4.       “.. mereka sama sekali tidak mengerti..” Mereka adalah orang-orang yang dekat dengan Tuhan Yesus, bukan? Ya. Mereka yang dimaksud di sini adalah para rasul, orang-orang yang mendampingi Tuhan Yesus kemanapun Ia pergi. Bahkan orang-orang terdekatnya pun tidak mengerti apa yang Yesus maksud saat itu.
Sama juga mungkin dengan hidup kita. Kita merasa kehidupan kerohanian kita sudah dekat dengan Tuhan, tetapi sebenarnya kita tidak tahu apa yang Tuhan mau di dalam hidup kita. Bukankah ini sesuatu yang mengerikan? Ya betul! Kita terlalu sibuk untuk pelayanan mungkin, tetapi di dalam pelayanan itu, kita lupa menjaga relasi kita dengan Tuhan. Akhirnya pelayanan itu bukan merupakan sarana untuk memuliakan Tuhan, namun sebagai suatu sarana lain.
Prinsip yang berikutnya yang penting adalah:

“Hal yang paling indah dalam hidup kita adalah mengetahui apa yang Tuhan mau di dalam hidup kita, sehingga apapun yang kita kerjakan adalah untuk kemuliaan Tuhan. Semuanya itu dimulai dari relasi yang semakin dekat dengan Dia”

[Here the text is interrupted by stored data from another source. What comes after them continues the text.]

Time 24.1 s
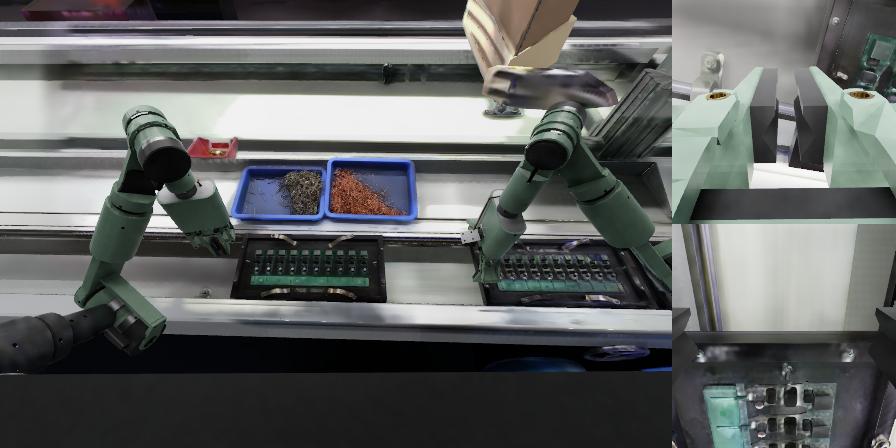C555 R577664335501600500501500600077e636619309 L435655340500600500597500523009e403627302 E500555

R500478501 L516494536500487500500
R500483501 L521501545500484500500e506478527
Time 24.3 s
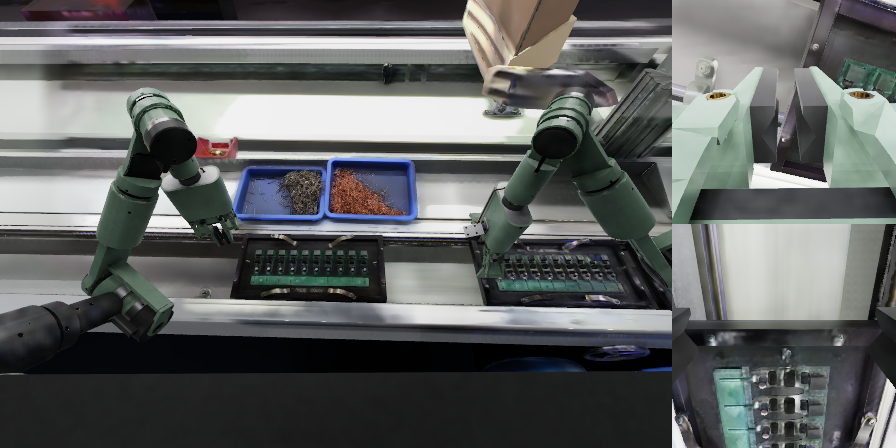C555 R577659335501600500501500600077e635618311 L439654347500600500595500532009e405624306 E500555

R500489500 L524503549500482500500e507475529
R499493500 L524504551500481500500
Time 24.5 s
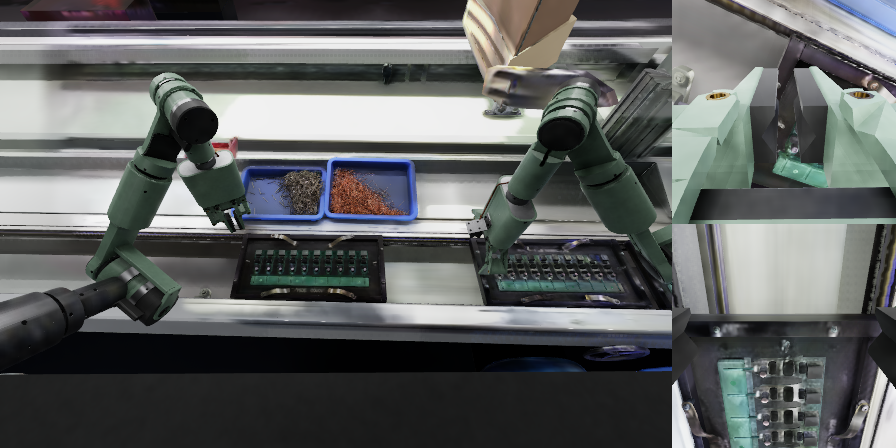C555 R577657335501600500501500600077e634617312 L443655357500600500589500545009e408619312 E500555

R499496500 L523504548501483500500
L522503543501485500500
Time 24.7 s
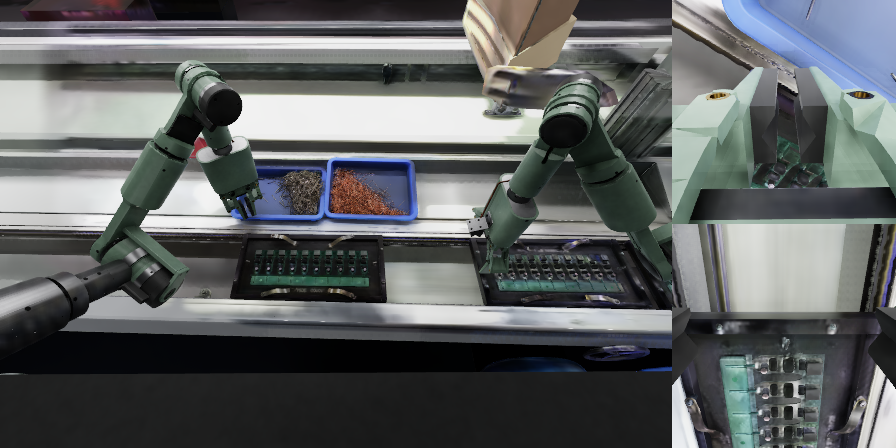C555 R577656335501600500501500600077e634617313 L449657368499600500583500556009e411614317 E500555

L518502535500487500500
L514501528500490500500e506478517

Jadi, siapkah kita melangkah menuju Yerusalem? Apakah kita mau mulai merenungkan kembali apa yang jadi tujuan hidup kita sebenarnya? Mungkin panggilan kita adalah peran yang kita lakukan saat ini di tempat kerja kita. Mungkin kita dipanggil ke daerah terpencil dan mengabarkan injil di sana. Mungkin pula kita diutus ke ranah politik. Apapun itu, mari kita belajar untuk terus menikmati proses yang dari Tuhan.